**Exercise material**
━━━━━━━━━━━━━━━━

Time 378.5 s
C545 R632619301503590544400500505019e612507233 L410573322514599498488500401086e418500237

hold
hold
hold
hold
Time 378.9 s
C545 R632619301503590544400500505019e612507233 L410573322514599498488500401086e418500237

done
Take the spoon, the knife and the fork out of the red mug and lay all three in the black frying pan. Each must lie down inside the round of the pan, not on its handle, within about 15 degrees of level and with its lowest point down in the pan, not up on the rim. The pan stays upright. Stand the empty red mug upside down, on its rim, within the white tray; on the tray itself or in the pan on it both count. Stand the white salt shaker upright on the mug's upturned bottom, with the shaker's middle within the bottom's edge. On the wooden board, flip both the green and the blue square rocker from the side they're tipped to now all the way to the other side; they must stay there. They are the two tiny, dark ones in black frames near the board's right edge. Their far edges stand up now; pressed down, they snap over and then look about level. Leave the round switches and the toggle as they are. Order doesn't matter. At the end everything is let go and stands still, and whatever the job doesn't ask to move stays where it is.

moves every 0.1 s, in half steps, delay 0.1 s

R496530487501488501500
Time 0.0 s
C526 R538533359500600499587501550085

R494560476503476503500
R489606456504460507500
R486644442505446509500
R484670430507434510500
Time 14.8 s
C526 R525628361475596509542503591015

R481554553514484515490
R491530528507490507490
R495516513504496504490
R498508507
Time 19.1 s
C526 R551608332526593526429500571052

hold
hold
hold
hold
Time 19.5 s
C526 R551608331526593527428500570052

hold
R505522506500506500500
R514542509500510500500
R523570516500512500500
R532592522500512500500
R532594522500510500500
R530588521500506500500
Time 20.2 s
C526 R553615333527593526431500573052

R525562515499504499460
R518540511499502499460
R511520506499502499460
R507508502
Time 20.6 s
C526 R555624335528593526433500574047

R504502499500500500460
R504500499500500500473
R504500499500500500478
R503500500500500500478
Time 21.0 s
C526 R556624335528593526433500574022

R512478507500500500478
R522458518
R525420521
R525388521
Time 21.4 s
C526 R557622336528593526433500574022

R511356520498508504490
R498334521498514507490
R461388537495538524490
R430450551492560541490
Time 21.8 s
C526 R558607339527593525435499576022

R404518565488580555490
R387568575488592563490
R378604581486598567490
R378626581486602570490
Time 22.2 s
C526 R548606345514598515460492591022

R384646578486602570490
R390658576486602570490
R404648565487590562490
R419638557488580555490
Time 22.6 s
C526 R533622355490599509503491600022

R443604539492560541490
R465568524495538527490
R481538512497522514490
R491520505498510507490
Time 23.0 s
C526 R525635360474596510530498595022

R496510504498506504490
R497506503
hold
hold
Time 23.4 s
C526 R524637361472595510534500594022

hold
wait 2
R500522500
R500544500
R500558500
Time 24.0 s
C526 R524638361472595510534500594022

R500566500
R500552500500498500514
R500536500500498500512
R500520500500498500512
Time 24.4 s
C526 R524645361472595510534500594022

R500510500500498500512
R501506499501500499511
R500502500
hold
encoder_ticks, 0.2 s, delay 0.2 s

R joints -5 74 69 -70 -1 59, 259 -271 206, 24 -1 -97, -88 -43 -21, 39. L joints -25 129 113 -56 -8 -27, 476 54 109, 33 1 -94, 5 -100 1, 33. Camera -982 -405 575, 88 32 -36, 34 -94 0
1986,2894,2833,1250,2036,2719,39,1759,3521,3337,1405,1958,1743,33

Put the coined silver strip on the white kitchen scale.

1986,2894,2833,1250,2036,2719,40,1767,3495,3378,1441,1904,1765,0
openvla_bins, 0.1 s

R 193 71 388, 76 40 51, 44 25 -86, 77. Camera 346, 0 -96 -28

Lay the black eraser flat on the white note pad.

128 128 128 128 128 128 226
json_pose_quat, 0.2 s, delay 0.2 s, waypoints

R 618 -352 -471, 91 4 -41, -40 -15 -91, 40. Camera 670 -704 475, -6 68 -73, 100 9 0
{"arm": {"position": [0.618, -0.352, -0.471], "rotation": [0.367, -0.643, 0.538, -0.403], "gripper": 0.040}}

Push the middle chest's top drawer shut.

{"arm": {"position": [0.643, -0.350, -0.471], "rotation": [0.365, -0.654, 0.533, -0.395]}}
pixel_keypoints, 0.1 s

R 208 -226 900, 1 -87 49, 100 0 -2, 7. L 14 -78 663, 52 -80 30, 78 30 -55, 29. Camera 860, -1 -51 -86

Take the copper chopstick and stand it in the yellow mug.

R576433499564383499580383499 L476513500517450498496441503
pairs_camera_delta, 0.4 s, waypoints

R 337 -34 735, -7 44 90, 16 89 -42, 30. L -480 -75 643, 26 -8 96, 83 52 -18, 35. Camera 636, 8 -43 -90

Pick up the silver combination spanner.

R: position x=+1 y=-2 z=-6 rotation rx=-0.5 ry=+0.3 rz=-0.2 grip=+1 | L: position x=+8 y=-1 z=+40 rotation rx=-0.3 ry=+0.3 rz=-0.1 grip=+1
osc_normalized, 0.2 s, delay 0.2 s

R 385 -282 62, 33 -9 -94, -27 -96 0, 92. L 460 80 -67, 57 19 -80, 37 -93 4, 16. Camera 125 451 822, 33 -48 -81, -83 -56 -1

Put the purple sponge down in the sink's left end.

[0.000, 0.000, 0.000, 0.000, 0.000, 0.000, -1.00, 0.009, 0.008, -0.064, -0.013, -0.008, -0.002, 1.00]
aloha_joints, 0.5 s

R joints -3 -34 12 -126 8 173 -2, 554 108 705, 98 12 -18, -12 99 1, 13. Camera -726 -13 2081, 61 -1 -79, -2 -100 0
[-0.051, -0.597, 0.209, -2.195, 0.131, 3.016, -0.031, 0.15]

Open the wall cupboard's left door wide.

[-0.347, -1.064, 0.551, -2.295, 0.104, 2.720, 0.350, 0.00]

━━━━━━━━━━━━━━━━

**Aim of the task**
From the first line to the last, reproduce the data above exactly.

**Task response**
Time 378.5 s
C545 R632619301503590544400500505019e612507233 L410573322514599498488500401086e418500237

hold
hold
hold
hold
Time 378.9 s
C545 R632619301503590544400500505019e612507233 L410573322514599498488500401086e418500237

done
Take the spoon, the knife and the fork out of the red mug and lay all three in the black frying pan. Each must lie down inside the round of the pan, not on its handle, within about 15 degrees of level and with its lowest point down in the pan, not up on the rim. The pan stays upright. Stand the empty red mug upside down, on its rim, within the white tray; on the tray itself or in the pan on it both count. Stand the white salt shaker upright on the mug's upturned bottom, with the shaker's middle within the bottom's edge. On the wooden board, flip both the green and the blue square rocker from the side they're tipped to now all the way to the other side; they must stay there. They are the two tiny, dark ones in black frames near the board's right edge. Their far edges stand up now; pressed down, they snap over and then look about level. Leave the round switches and the toggle as they are. Order doesn't matter. At the end everything is let go and stands still, and whatever the job doesn't ask to move stays where it is.

moves every 0.1 s, in half steps, delay 0.1 s

R496530487501488501500
Time 0.0 s
C526 R538533359500600499587501550085

R494560476503476503500
R489606456504460507500
R486644442505446509500
R484670430507434510500
Time 14.8 s
C526 R525628361475596509542503591015

R481554553514484515490
R491530528507490507490
R495516513504496504490
R498508507
Time 19.1 s
C526 R551608332526593526429500571052

hold
hold
hold
hold
Time 19.5 s
C526 R551608331526593527428500570052

hold
R505522506500506500500
R514542509500510500500
R523570516500512500500
R532592522500512500500
R532594522500510500500
R530588521500506500500
Time 20.2 s
C526 R553615333527593526431500573052

R525562515499504499460
R518540511499502499460
R511520506499502499460
R507508502
Time 20.6 s
C526 R555624335528593526433500574047

R504502499500500500460
R504500499500500500473
R504500499500500500478
R503500500500500500478
Time 21.0 s
C526 R556624335528593526433500574022

R512478507500500500478
R522458518
R525420521
R525388521
Time 21.4 s
C526 R557622336528593526433500574022

R511356520498508504490
R498334521498514507490
R461388537495538524490
R430450551492560541490
Time 21.8 s
C526 R558607339527593525435499576022

R404518565488580555490
R387568575488592563490
R378604581486598567490
R378626581486602570490
Time 22.2 s
C526 R548606345514598515460492591022

R384646578486602570490
R390658576486602570490
R404648565487590562490
R419638557488580555490
Time 22.6 s
C526 R533622355490599509503491600022

R443604539492560541490
R465568524495538527490
R481538512497522514490
R491520505498510507490
Time 23.0 s
C526 R525635360474596510530498595022

R496510504498506504490
R497506503
hold
hold
Time 23.4 s
C526 R524637361472595510534500594022

hold
wait 2
R500522500
R500544500
R500558500
Time 24.0 s
C526 R524638361472595510534500594022

R500566500
R500552500500498500514
R500536500500498500512
R500520500500498500512
Time 24.4 s
C526 R524645361472595510534500594022

R500510500500498500512
R501506499501500499511
R500502500
hold
encoder_ticks, 0.2 s, delay 0.2 s

R joints -5 74 69 -70 -1 59, 259 -271 206, 24 -1 -97, -88 -43 -21, 39. L joints -25 129 113 -56 -8 -27, 476 54 109, 33 1 -94, 5 -100 1, 33. Camera -982 -405 575, 88 32 -36, 34 -94 0
1986,2894,2833,1250,2036,2719,39,1759,3521,3337,1405,1958,1743,33

Put the coined silver strip on the white kitchen scale.

1986,2894,2833,1250,2036,2719,40,1767,3495,3378,1441,1904,1765,0
openvla_bins, 0.1 s

R 193 71 388, 76 40 51, 44 25 -86, 77. Camera 346, 0 -96 -28

Lay the black eraser flat on the white note pad.

128 128 128 128 128 128 226
json_pose_quat, 0.2 s, delay 0.2 s, waypoints

R 618 -352 -471, 91 4 -41, -40 -15 -91, 40. Camera 670 -704 475, -6 68 -73, 100 9 0
{"arm": {"position": [0.618, -0.352, -0.471], "rotation": [0.367, -0.643, 0.538, -0.403], "gripper": 0.040}}

Push the middle chest's top drawer shut.

{"arm": {"position": [0.643, -0.350, -0.471], "rotation": [0.365, -0.654, 0.533, -0.395]}}
pixel_keypoints, 0.1 s

R 208 -226 900, 1 -87 49, 100 0 -2, 7. L 14 -78 663, 52 -80 30, 78 30 -55, 29. Camera 860, -1 -51 -86

Take the copper chopstick and stand it in the yellow mug.

R576433499564383499580383499 L476513500517450498496441503
pairs_camera_delta, 0.4 s, waypoints

R 337 -34 735, -7 44 90, 16 89 -42, 30. L -480 -75 643, 26 -8 96, 83 52 -18, 35. Camera 636, 8 -43 -90

Pick up the silver combination spanner.

R: position x=+1 y=-2 z=-6 rotation rx=-0.5 ry=+0.3 rz=-0.2 grip=+1 | L: position x=+8 y=-1 z=+40 rotation rx=-0.3 ry=+0.3 rz=-0.1 grip=+1
osc_normalized, 0.2 s, delay 0.2 s

R 385 -282 62, 33 -9 -94, -27 -96 0, 92. L 460 80 -67, 57 19 -80, 37 -93 4, 16. Camera 125 451 822, 33 -48 -81, -83 -56 -1

Put the purple sponge down in the sink's left end.

[0.000, 0.000, 0.000, 0.000, 0.000, 0.000, -1.00, 0.009, 0.008, -0.064, -0.013, -0.008, -0.002, 1.00]
aloha_joints, 0.5 s

R joints -3 -34 12 -126 8 173 -2, 554 108 705, 98 12 -18, -12 99 1, 13. Camera -726 -13 2081, 61 -1 -79, -2 -100 0
[-0.051, -0.597, 0.209, -2.195, 0.131, 3.016, -0.031, 0.15]

Open the wall cupboard's left door wide.

[-0.347, -1.064, 0.551, -2.295, 0.104, 2.720, 0.350, 0.00]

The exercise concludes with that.